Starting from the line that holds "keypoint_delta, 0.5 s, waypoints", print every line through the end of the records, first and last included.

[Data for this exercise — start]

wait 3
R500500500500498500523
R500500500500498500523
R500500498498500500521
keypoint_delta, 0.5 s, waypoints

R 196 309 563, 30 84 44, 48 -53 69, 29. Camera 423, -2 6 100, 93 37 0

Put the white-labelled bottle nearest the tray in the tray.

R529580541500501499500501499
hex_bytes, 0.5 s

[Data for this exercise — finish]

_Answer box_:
keypoint_delta, 0.5 s, waypoints

R 196 309 563, 30 84 44, 48 -53 69, 29. Camera 423, -2 6 100, 93 37 0

Put the white-labelled bottle nearest the tray in the tray.

R529580541500501499500501499
hex_bytes, 0.5 s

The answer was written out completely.